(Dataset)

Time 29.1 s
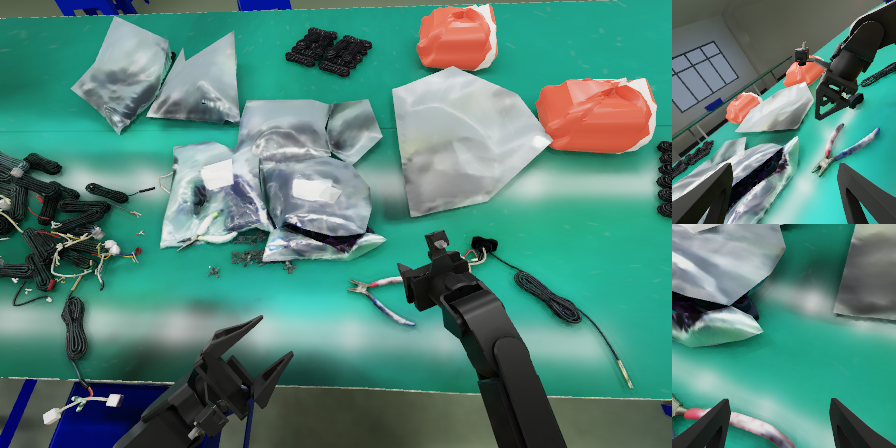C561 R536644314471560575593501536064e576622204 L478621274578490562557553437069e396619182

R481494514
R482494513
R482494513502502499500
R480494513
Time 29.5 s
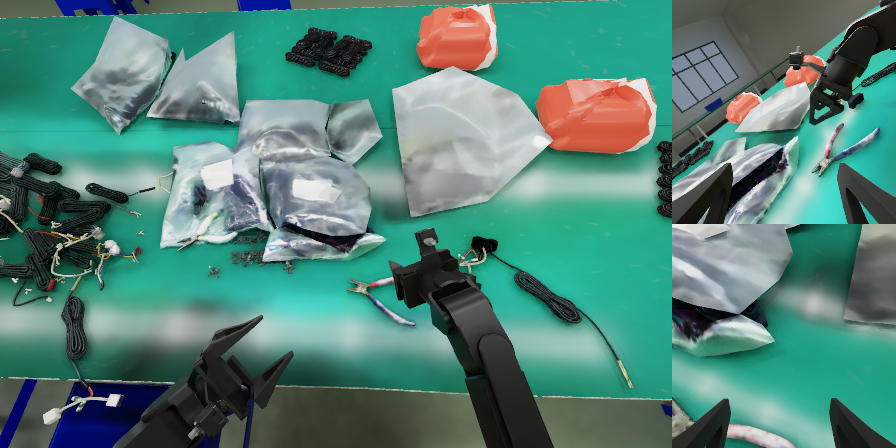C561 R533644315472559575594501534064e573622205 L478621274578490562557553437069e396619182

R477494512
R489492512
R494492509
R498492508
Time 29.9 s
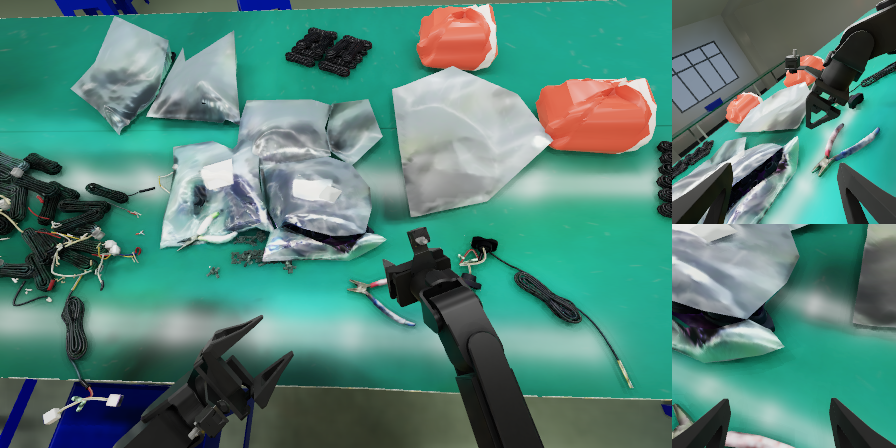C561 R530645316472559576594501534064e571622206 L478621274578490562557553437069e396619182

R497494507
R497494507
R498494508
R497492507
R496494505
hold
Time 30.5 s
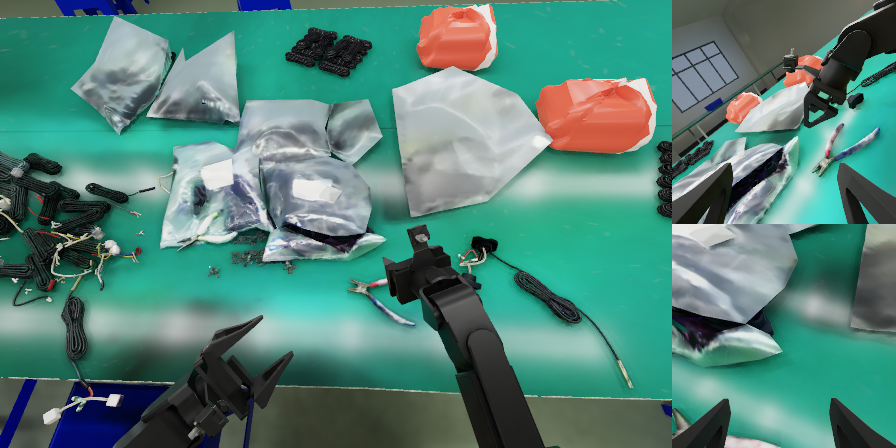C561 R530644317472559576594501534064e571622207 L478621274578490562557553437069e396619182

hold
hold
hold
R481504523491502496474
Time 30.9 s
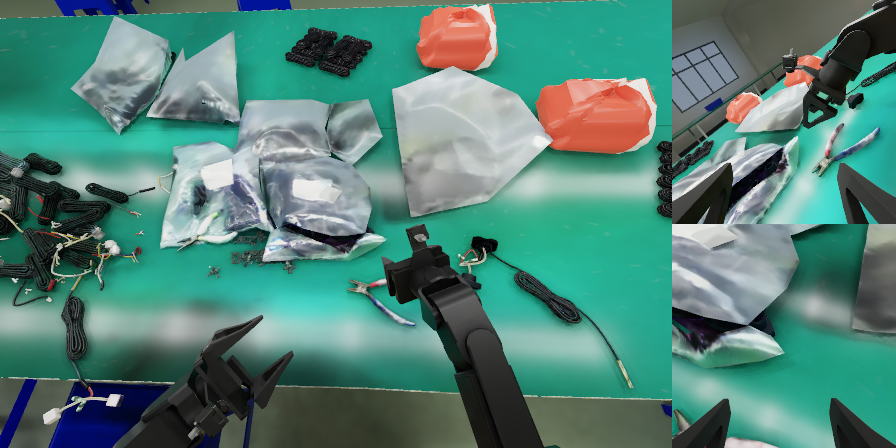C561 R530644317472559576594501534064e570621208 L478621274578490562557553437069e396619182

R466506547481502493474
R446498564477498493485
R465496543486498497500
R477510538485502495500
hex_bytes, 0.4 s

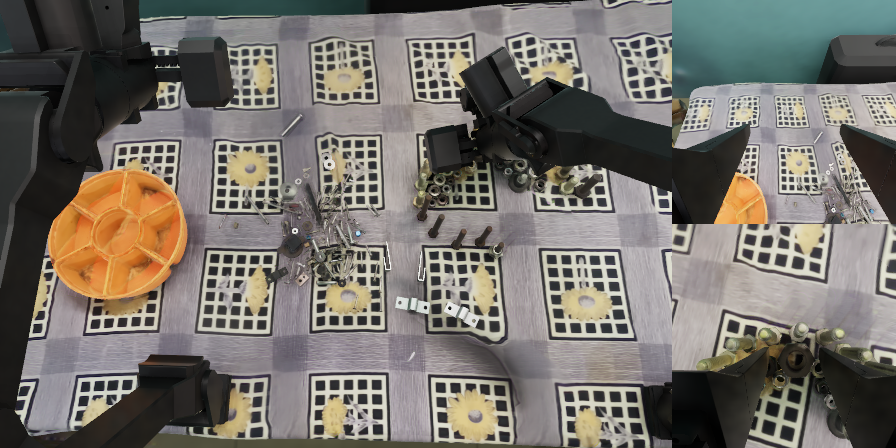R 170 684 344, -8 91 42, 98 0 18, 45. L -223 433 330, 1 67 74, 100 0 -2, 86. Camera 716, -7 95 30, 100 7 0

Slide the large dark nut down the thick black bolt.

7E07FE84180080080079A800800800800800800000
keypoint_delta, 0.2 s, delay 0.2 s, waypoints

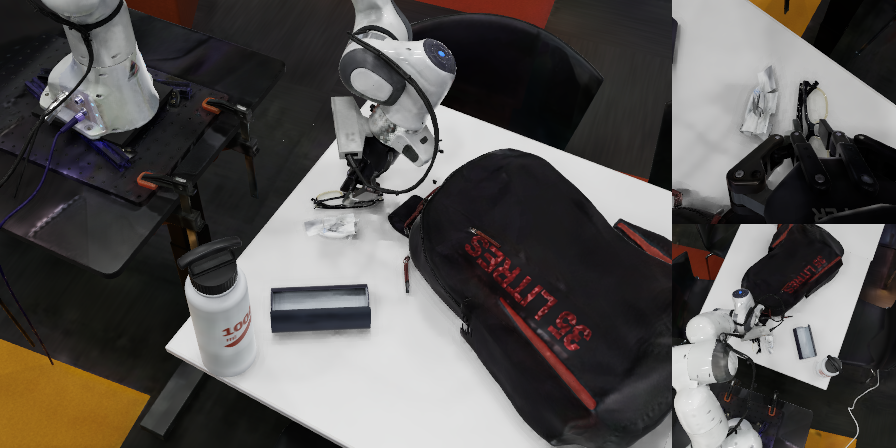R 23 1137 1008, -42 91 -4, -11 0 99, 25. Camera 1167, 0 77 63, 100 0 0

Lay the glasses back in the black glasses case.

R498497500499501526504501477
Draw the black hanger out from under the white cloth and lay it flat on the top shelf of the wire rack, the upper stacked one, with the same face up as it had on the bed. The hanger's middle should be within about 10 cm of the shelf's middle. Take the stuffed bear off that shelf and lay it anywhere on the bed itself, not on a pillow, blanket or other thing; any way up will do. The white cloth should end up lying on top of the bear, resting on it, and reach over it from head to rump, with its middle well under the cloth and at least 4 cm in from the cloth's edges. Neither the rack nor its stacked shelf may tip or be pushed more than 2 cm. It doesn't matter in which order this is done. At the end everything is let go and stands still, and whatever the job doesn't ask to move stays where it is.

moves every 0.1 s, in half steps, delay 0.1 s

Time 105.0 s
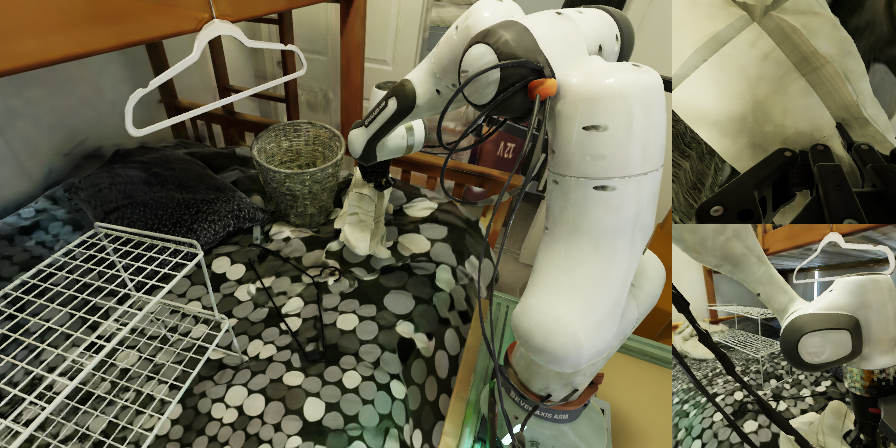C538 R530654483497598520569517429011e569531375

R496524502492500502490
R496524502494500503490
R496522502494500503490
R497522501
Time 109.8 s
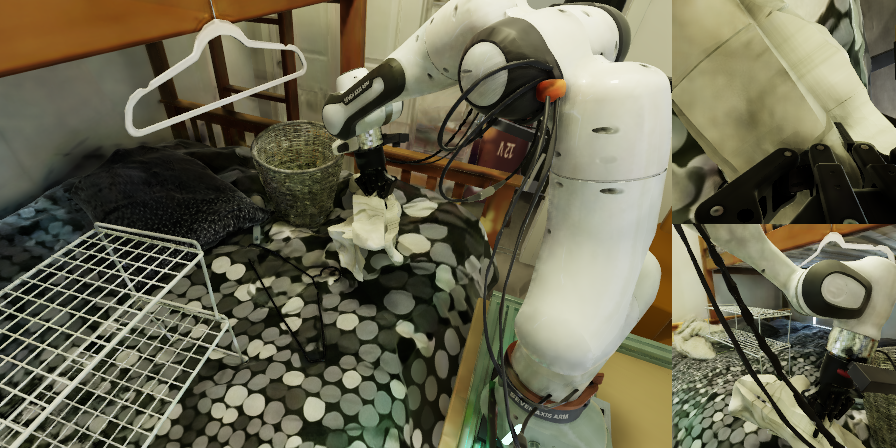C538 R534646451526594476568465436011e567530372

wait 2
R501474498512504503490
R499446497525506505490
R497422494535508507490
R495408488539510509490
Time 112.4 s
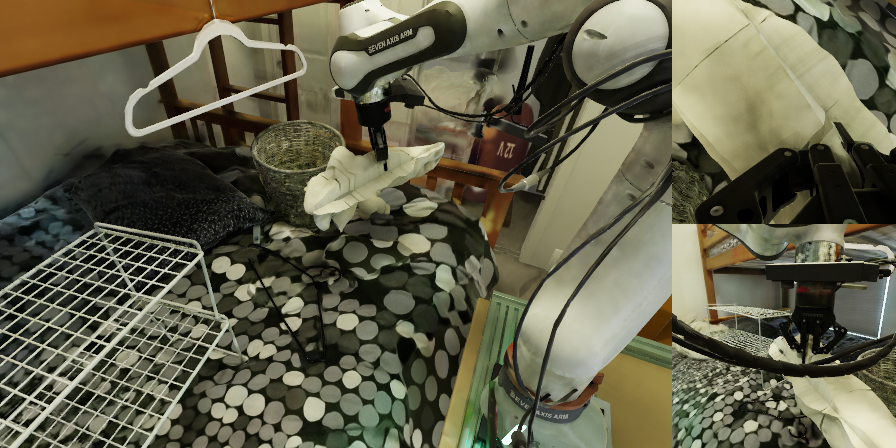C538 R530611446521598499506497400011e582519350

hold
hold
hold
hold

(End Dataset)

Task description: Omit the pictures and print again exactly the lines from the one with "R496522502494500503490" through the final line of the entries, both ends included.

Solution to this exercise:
R496522502494500503490
R497522501
Time 109.8 s
C538 R534646451526594476568465436011e567530372

wait 2
R501474498512504503490
R499446497525506505490
R497422494535508507490
R495408488539510509490
Time 112.4 s
C538 R530611446521598499506497400011e582519350

hold
hold
hold
hold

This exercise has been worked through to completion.